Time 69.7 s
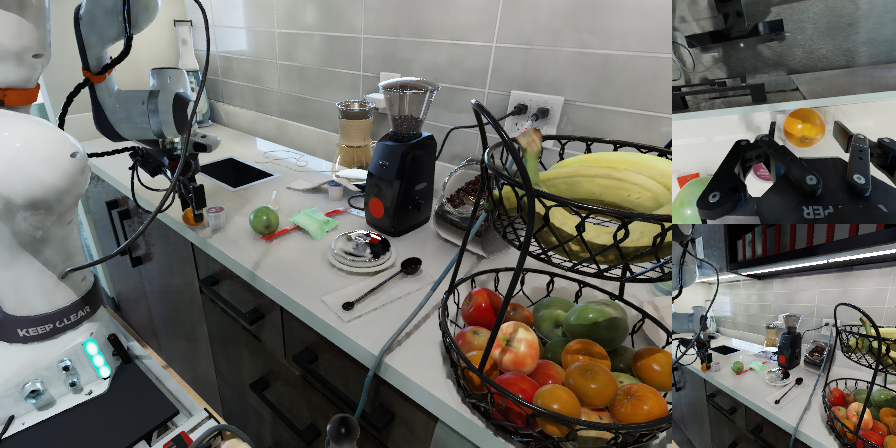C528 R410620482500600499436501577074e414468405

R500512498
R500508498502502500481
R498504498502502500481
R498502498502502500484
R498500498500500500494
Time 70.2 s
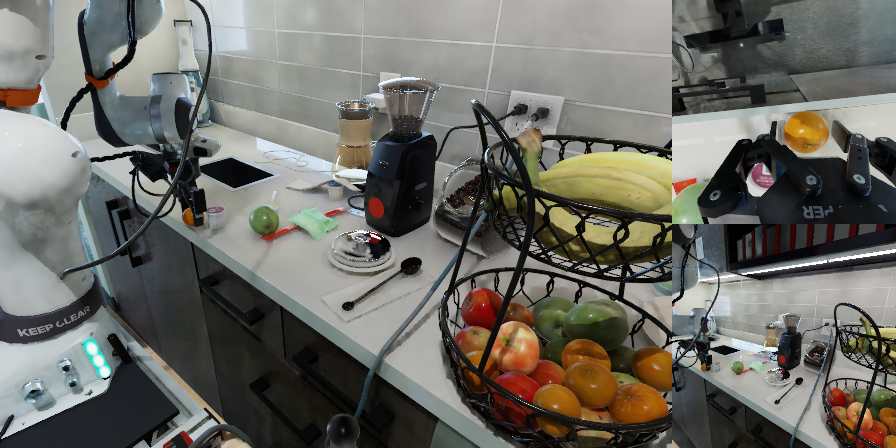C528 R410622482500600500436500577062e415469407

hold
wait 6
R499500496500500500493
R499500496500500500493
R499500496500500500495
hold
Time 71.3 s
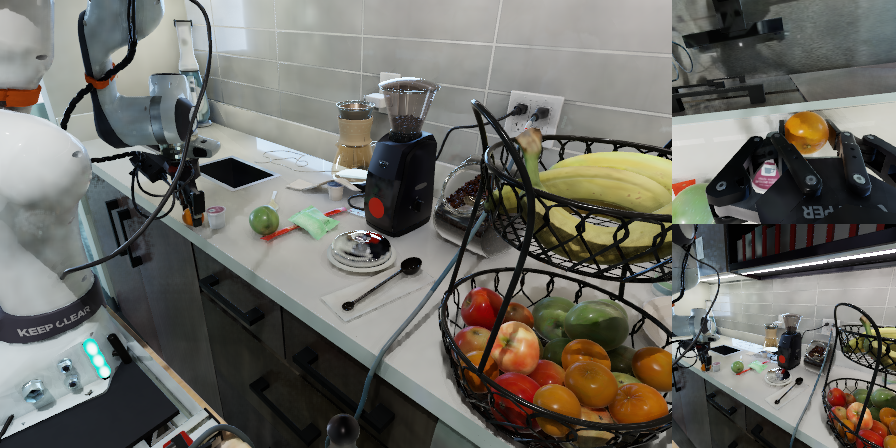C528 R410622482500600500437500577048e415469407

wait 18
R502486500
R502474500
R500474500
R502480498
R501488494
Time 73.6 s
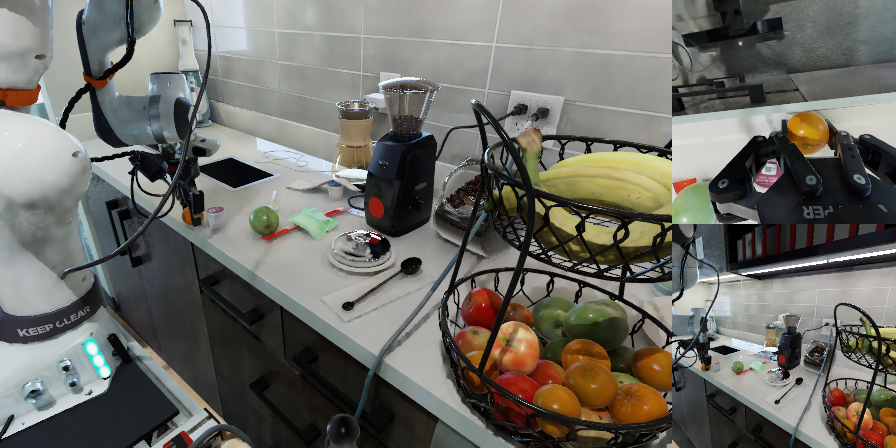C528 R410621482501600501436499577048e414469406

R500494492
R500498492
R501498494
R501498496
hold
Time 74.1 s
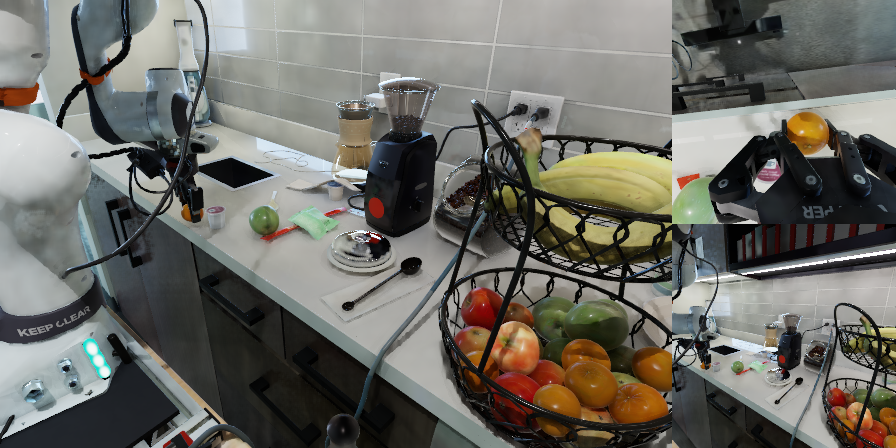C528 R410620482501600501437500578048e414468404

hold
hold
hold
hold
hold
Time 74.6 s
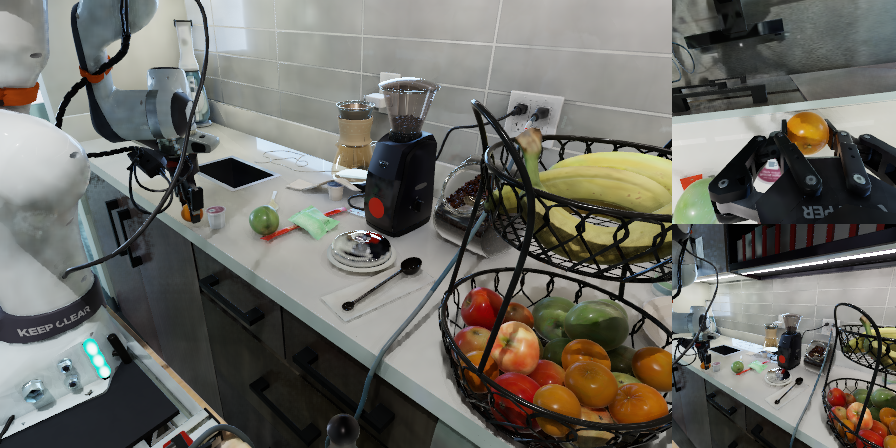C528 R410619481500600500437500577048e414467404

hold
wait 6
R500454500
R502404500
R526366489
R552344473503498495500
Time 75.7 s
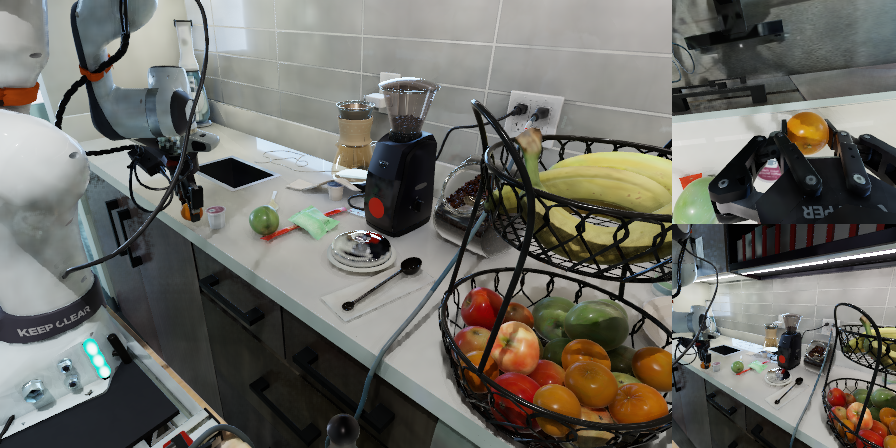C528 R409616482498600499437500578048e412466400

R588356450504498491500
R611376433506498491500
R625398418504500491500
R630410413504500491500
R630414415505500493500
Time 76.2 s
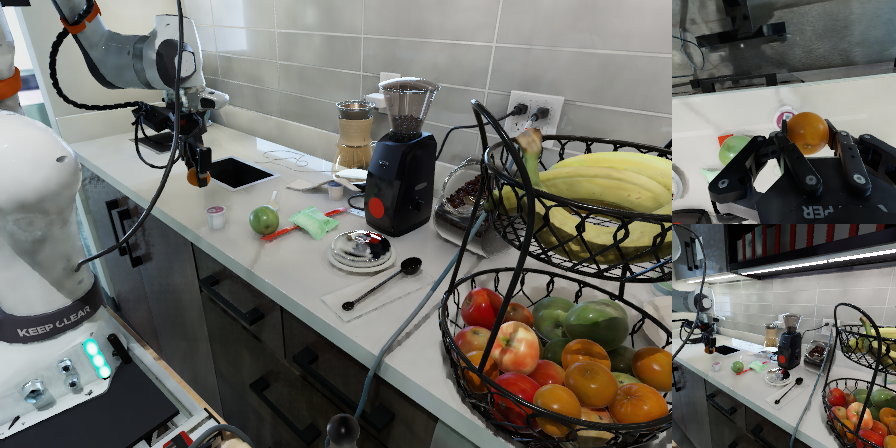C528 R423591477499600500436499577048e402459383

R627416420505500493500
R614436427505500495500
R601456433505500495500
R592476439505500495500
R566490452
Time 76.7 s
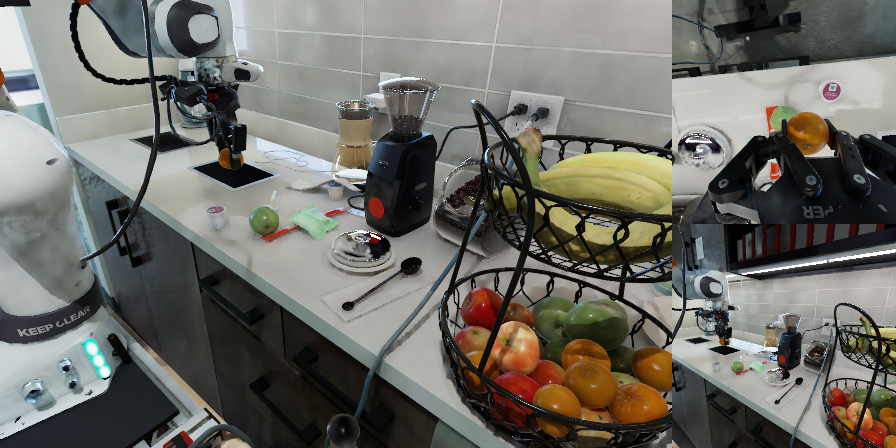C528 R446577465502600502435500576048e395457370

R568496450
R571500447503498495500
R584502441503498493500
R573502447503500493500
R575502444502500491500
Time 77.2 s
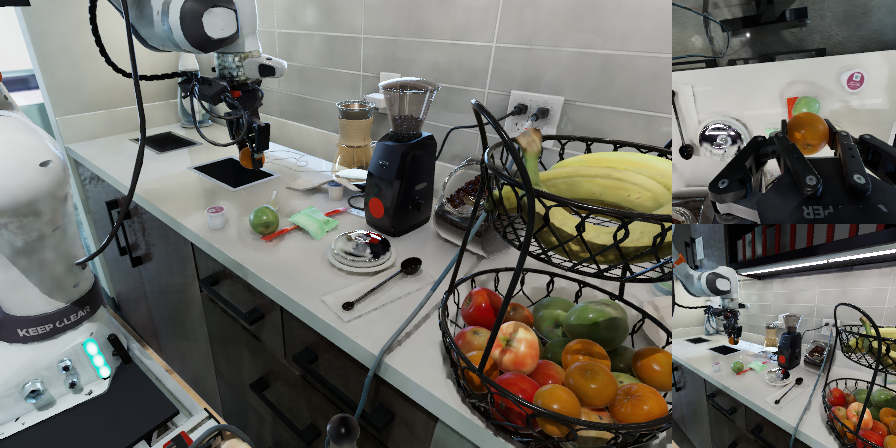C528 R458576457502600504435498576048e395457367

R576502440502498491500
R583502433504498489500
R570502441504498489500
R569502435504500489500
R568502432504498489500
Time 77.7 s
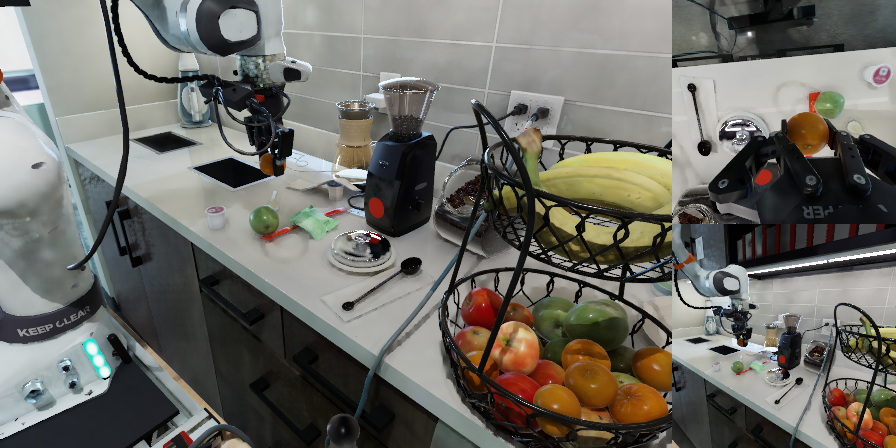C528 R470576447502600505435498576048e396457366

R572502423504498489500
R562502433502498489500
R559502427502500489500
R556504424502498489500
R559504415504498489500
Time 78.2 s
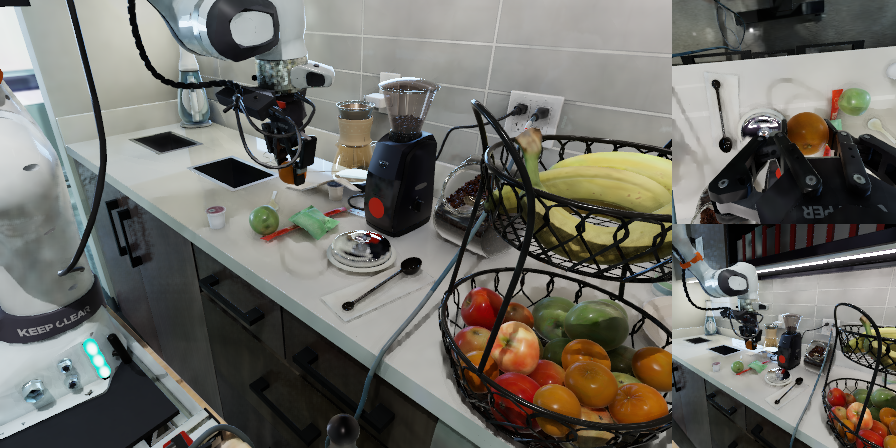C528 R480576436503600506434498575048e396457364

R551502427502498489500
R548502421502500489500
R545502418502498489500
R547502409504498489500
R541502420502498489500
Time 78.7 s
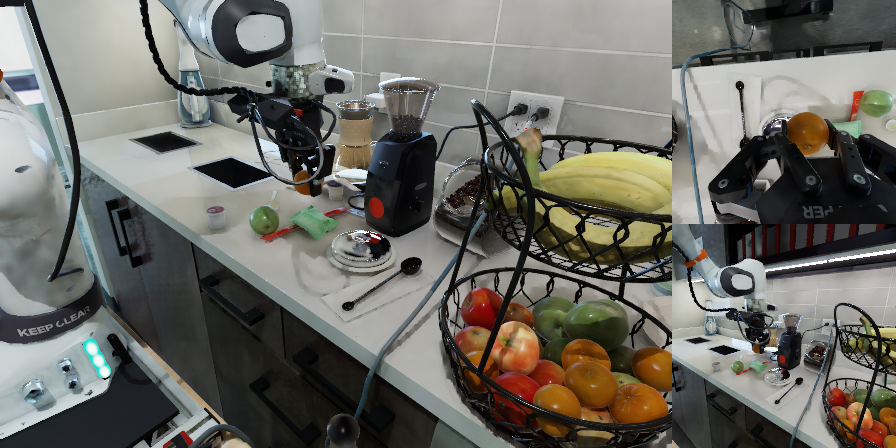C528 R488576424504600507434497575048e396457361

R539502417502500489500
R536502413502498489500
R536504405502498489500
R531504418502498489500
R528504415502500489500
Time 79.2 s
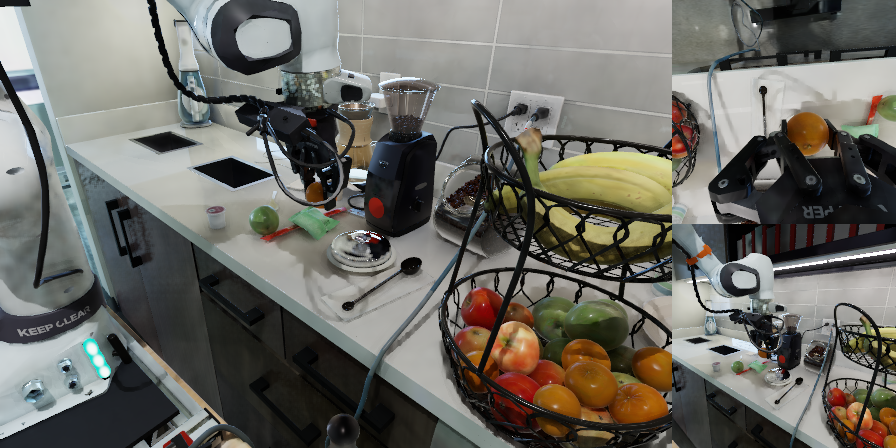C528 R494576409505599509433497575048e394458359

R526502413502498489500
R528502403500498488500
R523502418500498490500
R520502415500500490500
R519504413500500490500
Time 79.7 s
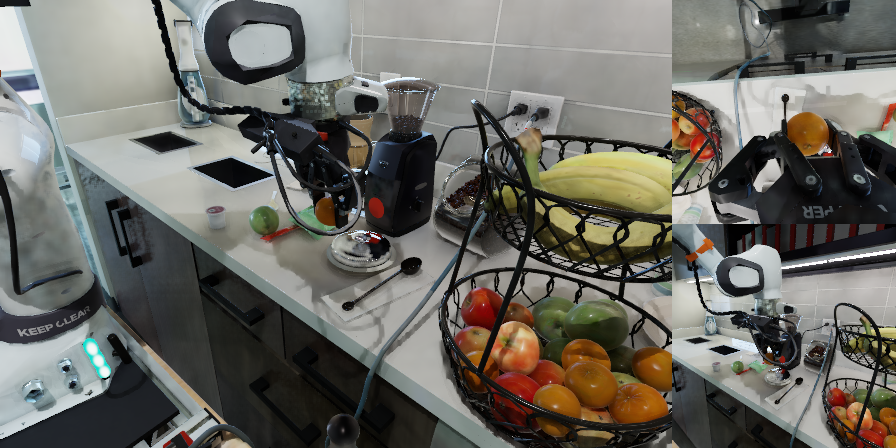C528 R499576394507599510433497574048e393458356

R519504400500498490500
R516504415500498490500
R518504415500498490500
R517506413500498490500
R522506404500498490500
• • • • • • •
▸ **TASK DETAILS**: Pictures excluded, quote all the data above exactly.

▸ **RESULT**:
Time 69.7 s
C528 R410620482500600499436501577074e414468405

R500512498
R500508498502502500481
R498504498502502500481
R498502498502502500484
R498500498500500500494
Time 70.2 s
C528 R410622482500600500436500577062e415469407

hold
wait 6
R499500496500500500493
R499500496500500500493
R499500496500500500495
hold
Time 71.3 s
C528 R410622482500600500437500577048e415469407

wait 18
R502486500
R502474500
R500474500
R502480498
R501488494
Time 73.6 s
C528 R410621482501600501436499577048e414469406

R500494492
R500498492
R501498494
R501498496
hold
Time 74.1 s
C528 R410620482501600501437500578048e414468404

hold
hold
hold
hold
hold
Time 74.6 s
C528 R410619481500600500437500577048e414467404

hold
wait 6
R500454500
R502404500
R526366489
R552344473503498495500
Time 75.7 s
C528 R409616482498600499437500578048e412466400

R588356450504498491500
R611376433506498491500
R625398418504500491500
R630410413504500491500
R630414415505500493500
Time 76.2 s
C528 R423591477499600500436499577048e402459383

R627416420505500493500
R614436427505500495500
R601456433505500495500
R592476439505500495500
R566490452
Time 76.7 s
C528 R446577465502600502435500576048e395457370

R568496450
R571500447503498495500
R584502441503498493500
R573502447503500493500
R575502444502500491500
Time 77.2 s
C528 R458576457502600504435498576048e395457367

R576502440502498491500
R583502433504498489500
R570502441504498489500
R569502435504500489500
R568502432504498489500
Time 77.7 s
C528 R470576447502600505435498576048e396457366

R572502423504498489500
R562502433502498489500
R559502427502500489500
R556504424502498489500
R559504415504498489500
Time 78.2 s
C528 R480576436503600506434498575048e396457364

R551502427502498489500
R548502421502500489500
R545502418502498489500
R547502409504498489500
R541502420502498489500
Time 78.7 s
C528 R488576424504600507434497575048e396457361

R539502417502500489500
R536502413502498489500
R536504405502498489500
R531504418502498489500
R528504415502500489500
Time 79.2 s
C528 R494576409505599509433497575048e394458359

R526502413502498489500
R528502403500498488500
R523502418500498490500
R520502415500500490500
R519504413500500490500
Time 79.7 s
C528 R499576394507599510433497574048e393458356

R519504400500498490500
R516504415500498490500
R518504415500498490500
R517506413500498490500
R522506404500498490500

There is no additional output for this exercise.